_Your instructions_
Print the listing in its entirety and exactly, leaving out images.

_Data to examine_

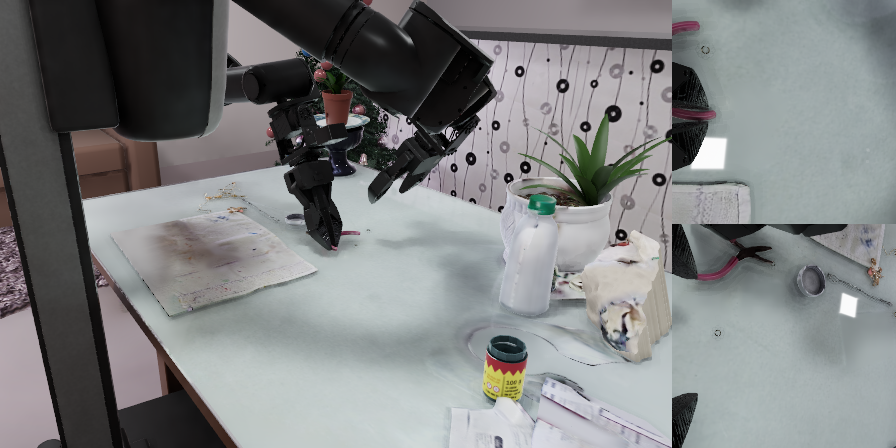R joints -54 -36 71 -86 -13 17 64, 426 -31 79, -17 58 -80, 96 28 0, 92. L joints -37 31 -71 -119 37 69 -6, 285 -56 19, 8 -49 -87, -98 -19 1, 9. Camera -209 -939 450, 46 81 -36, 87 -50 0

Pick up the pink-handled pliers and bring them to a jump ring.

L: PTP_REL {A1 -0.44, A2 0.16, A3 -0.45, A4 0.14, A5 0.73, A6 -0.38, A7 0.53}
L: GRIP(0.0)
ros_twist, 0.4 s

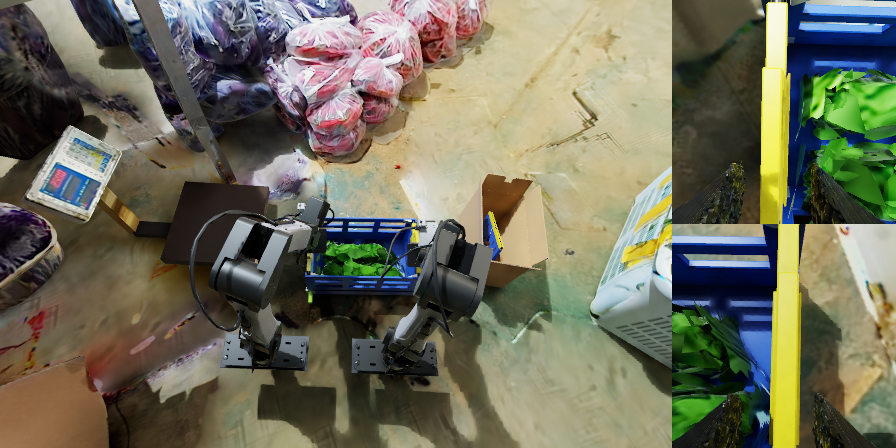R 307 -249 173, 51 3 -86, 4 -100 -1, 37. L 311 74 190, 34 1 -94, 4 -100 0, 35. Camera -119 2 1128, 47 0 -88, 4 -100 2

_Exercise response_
R joints -54 -36 71 -86 -13 17 64, 426 -31 79, -17 58 -80, 96 28 0, 92. L joints -37 31 -71 -119 37 69 -6, 285 -56 19, 8 -49 -87, -98 -19 1, 9. Camera -209 -939 450, 46 81 -36, 87 -50 0

Pick up the pink-handled pliers and bring them to a jump ring.

L: PTP_REL {A1 -0.44, A2 0.16, A3 -0.45, A4 0.14, A5 0.73, A6 -0.38, A7 0.53}
L: GRIP(0.0)
ros_twist, 0.4 s

R 307 -249 173, 51 3 -86, 4 -100 -1, 37. L 311 74 190, 34 1 -94, 4 -100 0, 35. Camera -119 2 1128, 47 0 -88, 4 -100 2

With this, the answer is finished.